11:23.) So thoroughly has this prediction been fulfilled that no trace
of the city remains, and the very site which it occupied is now a matter
of conjecture, there being even no ecclesiastical tradition of the
locality. At the present day two spots have claims which are urged, each
with such arguments of probability as to make the whole question the
most difficult in sacred topography.... We shall probably never be able
to know the exact fact. Jesus damned it to oblivion, and there it lies.
We shall content ourselves with the New Testament notices as bearing on
the work of Jesus.

"We learn that it was somewhere on the borders of Zabulun and Nephtali,
on the western shore of the Sea of Galilee, (compare Matt 4:13, with
John 6:24). It was near or in 'the land of Gennesaret' (compare Matt
14:34, with John 6:17, 21, 24), a plain about three miles long and one
mile wide, which we learn from Josephus was one of the most prosperous
and crowded districts of Palestine.
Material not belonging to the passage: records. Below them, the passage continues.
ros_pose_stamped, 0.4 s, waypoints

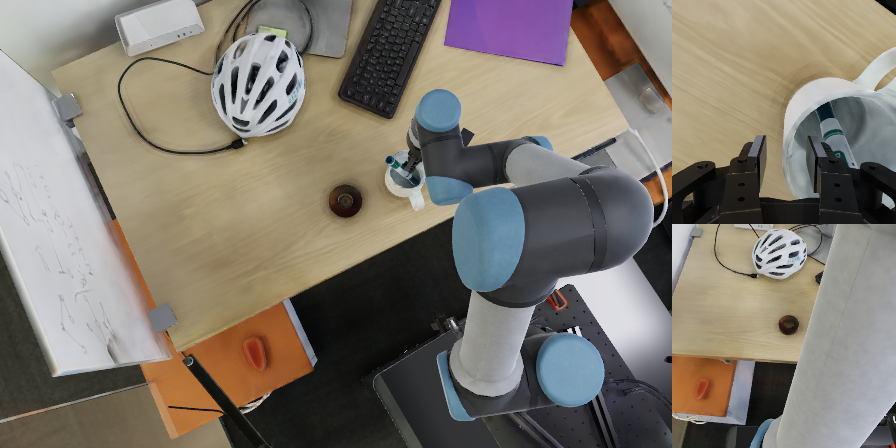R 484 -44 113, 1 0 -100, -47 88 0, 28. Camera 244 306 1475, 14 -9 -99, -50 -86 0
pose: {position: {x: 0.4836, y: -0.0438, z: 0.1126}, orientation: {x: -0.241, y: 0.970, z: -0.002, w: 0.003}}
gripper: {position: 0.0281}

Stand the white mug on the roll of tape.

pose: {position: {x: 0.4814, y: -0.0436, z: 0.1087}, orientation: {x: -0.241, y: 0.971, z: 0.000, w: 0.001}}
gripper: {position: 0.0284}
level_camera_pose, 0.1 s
It was probably on the great road
leading from Damascus to the south, 'by the way of the sea,' (Matt.
4:15.) There was great wisdom in selecting this as a place to open a
great public ministry. It was full of a busy population. The exceeding
richness of the wonderful plain of Gennesaret supported the mass of
inhabitants it attracted. Josephus (B. J., iii, 10:8) gives a glowing
description of this land."--Deems _Light of the Nations_, pp. 167, 168.
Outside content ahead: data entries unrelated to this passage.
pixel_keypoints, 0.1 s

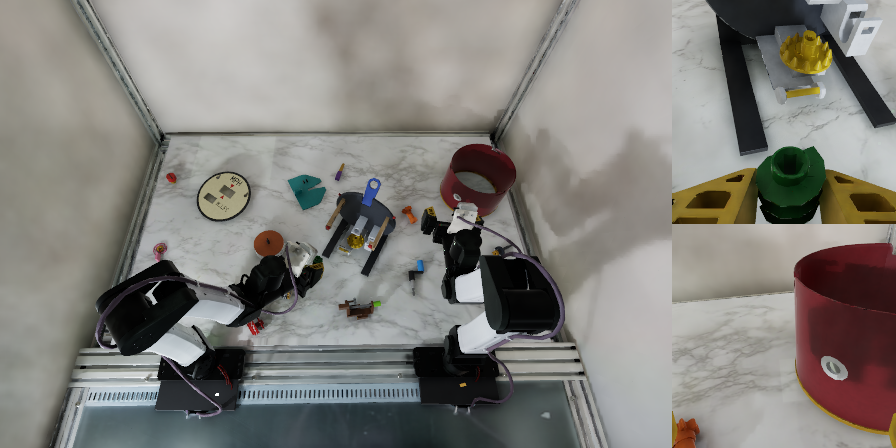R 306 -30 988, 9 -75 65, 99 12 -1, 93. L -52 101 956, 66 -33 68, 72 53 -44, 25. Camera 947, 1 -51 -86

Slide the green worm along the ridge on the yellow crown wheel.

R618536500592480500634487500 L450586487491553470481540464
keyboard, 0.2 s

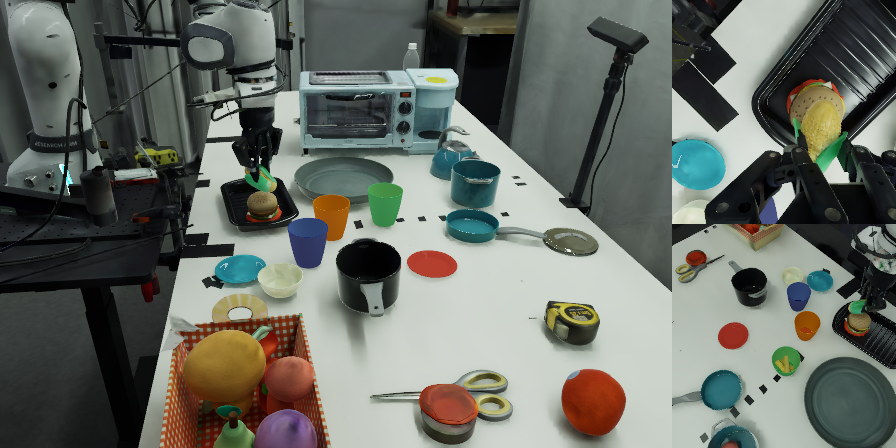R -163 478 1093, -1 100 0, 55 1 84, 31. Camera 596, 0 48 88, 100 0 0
6. Knowledge Does Not Insure Salvation.--James of old chided his
brethren for certain empty professions (James 2:19). Said he in effect:
You take pride and satisfaction in declaring your belief in God; you
boast of being distinguished from the idolaters and the heathen because
you accept one God; you do well to so profess, and so believe; but,
remember, others do likewise; even the devils believe; and, we may add,
so firmly that they tremble at thought of the fate which that belief
makes sure. Those confessions of the devils, that Christ was the Son of
God, were founded on knowledge; yet their knowledge of the great truth
did not change their evil natures. How different was their
acknowledgment of the Savior from that of Peter, who, to the Master's
question "Whom say ye that I am?" replied in practically the words used
by the unclean spirits before cited, "Thou art the Christ, the Son of
the living God" (Matt. 16:15-16; see also Mark 8:29; Luke 9:20). Peter's
faith had already shown its vital power; it had caused him to forsake
much that had been dear, to follow his Lord through persecution and
suffering, and to put away worldliness with all its fascinations, for
the sacrificing godliness which his faith made so desirable. His
knowledge of God as the Father, and of the Son as the Redeemer, was
perhaps no greater than that of the unclean spirits; but while to them
that knowledge was but an added cause of condemnation, to him it was a
means of salvation.--Abridged from _The Articles of Faith_.